While convention holds that the most vital marine technological advances happen in or around the engine room and bridge, the business of coating and corrosion control - stripping, preparing and applying - arguably poses the most strenuous test the marine environment offers. It is a vessel's initial coating and maintenance thereafter that largely determines a vessel's lifecycle, thus its profitability. Coatings, much like mechanical systems, require constant attention to ensure that they are performing the duty required, namely maintaining the structural integrity of the steel beneath.
That said, the last place a vessel owner want to see its vessel is in drydock, with a battalion of workers vigorously peeling, stripping and chipping away at a vessel's armor. Maintaining a healthy outer coatings has long been considered a low-tech, dirty and time-consuming task. Beyond profitability, vessel coating removal raises a number of industry "hot buttons," from worker safety to environmental concerns.

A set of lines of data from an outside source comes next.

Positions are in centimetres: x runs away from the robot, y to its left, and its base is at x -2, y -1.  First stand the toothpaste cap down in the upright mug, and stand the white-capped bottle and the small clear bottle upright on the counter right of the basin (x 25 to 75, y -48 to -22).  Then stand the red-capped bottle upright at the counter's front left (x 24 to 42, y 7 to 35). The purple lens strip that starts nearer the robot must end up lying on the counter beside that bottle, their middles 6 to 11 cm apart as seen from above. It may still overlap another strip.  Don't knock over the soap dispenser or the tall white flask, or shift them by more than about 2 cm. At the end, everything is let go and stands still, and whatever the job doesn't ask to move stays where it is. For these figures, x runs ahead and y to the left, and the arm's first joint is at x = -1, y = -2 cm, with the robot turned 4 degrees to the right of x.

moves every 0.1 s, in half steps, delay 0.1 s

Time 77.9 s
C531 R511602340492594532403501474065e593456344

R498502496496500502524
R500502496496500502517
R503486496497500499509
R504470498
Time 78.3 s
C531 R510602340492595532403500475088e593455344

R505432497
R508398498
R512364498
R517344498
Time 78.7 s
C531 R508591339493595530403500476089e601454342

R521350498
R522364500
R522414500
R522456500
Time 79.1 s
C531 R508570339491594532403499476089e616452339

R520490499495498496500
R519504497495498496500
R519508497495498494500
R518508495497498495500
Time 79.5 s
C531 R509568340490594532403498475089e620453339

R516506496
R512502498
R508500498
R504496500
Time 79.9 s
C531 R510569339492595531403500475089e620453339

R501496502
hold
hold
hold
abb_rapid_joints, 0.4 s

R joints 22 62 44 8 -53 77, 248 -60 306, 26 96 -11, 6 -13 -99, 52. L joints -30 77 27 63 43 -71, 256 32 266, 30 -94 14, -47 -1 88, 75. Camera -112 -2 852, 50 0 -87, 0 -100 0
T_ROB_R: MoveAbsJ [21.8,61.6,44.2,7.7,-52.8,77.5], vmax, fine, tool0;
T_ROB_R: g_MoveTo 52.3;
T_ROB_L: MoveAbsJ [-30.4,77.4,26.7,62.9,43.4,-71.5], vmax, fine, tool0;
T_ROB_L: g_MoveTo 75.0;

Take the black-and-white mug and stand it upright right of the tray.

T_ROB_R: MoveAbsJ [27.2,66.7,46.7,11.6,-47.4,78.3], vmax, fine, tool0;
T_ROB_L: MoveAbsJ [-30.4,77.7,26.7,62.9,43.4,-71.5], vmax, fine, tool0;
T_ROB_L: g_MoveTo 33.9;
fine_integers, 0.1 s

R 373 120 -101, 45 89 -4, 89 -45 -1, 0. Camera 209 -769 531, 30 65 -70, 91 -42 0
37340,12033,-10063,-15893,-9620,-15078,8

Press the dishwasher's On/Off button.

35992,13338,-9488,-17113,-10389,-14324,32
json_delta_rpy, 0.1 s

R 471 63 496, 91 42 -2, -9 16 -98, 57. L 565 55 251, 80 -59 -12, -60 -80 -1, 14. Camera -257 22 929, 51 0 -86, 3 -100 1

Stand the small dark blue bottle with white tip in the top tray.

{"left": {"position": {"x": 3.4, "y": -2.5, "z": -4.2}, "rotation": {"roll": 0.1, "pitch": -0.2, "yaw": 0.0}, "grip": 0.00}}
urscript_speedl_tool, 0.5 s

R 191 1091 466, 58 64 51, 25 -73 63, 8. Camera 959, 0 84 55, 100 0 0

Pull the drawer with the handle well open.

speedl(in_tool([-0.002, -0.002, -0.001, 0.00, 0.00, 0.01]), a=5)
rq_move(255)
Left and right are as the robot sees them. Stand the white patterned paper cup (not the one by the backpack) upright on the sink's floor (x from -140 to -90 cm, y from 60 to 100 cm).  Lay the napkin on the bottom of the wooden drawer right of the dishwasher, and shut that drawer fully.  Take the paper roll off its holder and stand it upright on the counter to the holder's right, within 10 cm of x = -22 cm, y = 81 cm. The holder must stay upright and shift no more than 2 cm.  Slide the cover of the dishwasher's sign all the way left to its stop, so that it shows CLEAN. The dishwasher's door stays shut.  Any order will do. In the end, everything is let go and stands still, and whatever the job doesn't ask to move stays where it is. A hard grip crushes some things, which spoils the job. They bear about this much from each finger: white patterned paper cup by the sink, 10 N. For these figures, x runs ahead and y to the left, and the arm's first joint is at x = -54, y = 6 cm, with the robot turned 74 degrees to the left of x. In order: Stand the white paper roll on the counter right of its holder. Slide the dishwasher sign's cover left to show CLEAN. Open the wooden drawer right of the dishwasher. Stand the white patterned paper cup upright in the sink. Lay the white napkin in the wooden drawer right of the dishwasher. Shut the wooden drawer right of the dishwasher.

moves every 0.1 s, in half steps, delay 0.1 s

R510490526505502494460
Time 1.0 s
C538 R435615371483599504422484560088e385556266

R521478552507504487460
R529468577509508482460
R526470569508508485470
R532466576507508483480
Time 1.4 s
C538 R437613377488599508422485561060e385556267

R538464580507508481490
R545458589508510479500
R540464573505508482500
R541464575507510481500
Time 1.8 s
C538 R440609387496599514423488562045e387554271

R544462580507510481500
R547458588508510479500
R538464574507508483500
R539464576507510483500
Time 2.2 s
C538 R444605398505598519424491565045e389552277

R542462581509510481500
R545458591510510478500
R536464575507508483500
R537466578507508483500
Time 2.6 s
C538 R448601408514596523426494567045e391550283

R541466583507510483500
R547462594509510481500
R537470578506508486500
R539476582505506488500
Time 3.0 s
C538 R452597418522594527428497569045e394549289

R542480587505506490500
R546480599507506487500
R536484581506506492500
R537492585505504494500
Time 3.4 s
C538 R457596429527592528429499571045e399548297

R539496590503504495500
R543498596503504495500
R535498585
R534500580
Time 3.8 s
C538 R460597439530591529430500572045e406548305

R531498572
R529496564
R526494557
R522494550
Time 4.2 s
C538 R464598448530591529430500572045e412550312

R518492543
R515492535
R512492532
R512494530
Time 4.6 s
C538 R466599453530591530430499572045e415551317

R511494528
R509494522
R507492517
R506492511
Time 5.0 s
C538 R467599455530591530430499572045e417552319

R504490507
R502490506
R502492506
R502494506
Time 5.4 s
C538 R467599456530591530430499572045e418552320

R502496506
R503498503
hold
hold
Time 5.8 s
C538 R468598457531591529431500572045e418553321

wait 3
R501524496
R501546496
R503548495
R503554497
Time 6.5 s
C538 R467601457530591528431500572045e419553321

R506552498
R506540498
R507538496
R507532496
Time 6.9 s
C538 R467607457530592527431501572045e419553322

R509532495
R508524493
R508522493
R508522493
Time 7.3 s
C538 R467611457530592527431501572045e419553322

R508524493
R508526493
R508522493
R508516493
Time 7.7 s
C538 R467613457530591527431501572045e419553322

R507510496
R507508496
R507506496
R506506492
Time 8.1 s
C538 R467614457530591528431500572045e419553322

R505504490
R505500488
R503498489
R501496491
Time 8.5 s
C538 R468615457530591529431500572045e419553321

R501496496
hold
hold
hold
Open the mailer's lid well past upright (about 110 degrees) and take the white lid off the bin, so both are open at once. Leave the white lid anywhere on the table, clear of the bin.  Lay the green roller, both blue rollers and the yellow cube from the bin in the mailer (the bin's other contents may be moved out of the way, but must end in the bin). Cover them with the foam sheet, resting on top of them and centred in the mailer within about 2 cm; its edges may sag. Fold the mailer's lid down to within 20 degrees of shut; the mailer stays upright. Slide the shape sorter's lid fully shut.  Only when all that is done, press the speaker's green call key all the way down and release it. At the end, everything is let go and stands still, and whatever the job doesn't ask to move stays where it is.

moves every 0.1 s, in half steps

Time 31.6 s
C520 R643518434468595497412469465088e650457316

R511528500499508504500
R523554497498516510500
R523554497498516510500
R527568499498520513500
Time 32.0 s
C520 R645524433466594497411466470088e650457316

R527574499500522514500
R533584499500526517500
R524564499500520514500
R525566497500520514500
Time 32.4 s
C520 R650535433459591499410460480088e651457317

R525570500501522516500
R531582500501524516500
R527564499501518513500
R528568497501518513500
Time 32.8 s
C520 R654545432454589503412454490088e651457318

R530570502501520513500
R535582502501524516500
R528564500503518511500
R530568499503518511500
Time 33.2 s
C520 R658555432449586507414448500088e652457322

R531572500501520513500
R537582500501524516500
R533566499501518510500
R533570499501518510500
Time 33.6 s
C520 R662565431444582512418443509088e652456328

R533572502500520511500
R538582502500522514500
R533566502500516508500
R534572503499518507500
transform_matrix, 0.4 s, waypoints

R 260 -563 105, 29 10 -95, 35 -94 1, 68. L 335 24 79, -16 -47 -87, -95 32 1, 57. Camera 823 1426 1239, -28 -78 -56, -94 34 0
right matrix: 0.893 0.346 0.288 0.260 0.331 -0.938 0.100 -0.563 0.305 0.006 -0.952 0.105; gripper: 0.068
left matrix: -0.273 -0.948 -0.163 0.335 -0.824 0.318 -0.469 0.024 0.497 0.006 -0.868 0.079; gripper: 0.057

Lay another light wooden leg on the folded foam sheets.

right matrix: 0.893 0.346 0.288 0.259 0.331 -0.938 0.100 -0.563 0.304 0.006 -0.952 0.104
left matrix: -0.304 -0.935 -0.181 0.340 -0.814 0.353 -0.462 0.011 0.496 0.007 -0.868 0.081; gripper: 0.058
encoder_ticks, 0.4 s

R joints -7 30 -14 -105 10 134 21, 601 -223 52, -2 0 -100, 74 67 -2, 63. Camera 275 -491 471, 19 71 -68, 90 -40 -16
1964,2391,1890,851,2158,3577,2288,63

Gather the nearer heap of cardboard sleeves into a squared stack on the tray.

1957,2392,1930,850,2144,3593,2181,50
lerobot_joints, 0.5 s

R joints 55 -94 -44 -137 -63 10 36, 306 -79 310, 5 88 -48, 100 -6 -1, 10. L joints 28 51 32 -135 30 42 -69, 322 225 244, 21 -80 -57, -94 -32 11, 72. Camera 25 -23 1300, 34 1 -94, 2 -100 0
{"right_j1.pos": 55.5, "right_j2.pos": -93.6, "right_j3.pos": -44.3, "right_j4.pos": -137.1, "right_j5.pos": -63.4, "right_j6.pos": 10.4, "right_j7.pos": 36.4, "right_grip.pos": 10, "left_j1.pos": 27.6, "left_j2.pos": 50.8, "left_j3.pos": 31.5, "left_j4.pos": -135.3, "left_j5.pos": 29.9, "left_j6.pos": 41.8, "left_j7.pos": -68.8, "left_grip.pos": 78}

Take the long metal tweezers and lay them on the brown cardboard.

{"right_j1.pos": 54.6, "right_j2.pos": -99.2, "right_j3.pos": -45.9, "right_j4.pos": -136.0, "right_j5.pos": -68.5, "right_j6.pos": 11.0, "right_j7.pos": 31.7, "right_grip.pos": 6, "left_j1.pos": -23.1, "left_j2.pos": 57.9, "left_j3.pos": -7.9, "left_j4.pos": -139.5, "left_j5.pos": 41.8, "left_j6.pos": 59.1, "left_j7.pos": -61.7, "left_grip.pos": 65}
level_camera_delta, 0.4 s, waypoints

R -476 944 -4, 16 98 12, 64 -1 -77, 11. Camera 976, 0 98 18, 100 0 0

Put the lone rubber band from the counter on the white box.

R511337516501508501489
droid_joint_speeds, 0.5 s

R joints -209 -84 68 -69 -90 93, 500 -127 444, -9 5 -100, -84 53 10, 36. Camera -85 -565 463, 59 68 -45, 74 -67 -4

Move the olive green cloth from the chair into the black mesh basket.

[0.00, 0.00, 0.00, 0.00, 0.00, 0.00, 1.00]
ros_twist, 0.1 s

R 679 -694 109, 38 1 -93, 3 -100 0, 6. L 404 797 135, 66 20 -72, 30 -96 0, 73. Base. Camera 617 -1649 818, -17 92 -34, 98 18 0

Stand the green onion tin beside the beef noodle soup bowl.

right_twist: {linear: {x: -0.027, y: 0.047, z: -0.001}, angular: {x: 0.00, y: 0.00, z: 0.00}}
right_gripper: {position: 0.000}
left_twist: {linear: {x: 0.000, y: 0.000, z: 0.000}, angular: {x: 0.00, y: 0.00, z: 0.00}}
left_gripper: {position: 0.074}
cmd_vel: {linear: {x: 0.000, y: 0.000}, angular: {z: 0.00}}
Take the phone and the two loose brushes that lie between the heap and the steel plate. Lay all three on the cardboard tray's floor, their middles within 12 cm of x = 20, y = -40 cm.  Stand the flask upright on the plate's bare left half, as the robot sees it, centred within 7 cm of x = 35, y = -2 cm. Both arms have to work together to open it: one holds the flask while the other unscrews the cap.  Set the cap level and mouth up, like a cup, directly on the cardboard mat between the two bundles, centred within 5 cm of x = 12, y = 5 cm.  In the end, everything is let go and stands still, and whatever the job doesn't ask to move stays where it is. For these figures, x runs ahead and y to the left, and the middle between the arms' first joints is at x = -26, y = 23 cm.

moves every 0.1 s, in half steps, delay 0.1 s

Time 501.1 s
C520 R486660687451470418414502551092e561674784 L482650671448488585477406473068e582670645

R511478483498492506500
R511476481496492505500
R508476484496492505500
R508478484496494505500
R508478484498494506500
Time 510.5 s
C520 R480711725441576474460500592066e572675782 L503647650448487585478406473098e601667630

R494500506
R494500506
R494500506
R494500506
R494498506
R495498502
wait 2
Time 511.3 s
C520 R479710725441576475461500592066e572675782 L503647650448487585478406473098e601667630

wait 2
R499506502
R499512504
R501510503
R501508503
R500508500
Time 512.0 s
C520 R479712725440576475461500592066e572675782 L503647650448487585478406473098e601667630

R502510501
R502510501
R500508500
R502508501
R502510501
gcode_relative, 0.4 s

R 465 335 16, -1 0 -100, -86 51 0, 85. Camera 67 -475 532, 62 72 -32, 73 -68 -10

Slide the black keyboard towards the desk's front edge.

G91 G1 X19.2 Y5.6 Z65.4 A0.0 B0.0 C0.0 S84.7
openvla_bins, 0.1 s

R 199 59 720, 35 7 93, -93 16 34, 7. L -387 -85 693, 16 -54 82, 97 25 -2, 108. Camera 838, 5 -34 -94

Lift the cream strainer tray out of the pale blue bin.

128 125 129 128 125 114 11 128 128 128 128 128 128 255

UltraStrip Systems Inc. with its unique new M2000 Robot System, aims to dispel many of these commonly held notions and problems associated with coating removal.
The patented robotic M2000 hydroblasting technology is designed to, in a time and cost-efficient manner, remove old coatings from a given structure. While many new technologies try to lay the claim of "born out of space age technology," the M2000 system can claim so with no hesitation, as it was born out of a partnership between NASA's Jet Propulsion Laboratory (JPL), the National Robotics Engineering Consortium (NREC) at Carnegie Mellon University, and Ultrastrip.
A single drydock solution is comprised of seven major component assemblies: two M2000 robotic units, two ultra-high pressure pumps, two vacuum/generator units and a single filtration system. The entire, interconnected system works in a closed loop, and water is constantly being reused for zero discharge into the environment.
Two M2000 robotic units are magnetically attached to each side of the ship in dry dock, and are controlled by an operator with a joystick type device, allowing for 360-degree movement along a vessel's curvatures. The unit moves at speeds up to 20 in. (51 cm) per second. An ultra-high pressure pump supplies clean, filtered water to the units, which strip the coatings an corrosion to any level of surface preparation, from simple pressure cleaning to HB 2.5.
A vacuum/generator is used to pull the wastewater with the paint residue and all particulate contaminants back to the holding tank, and ultimately to the water filtration unit. The water filtration unit captures the contaminated coatings slurry
, separates all particulate contaminants from the wastewater, and recycles the clean water back to the robotic vessel.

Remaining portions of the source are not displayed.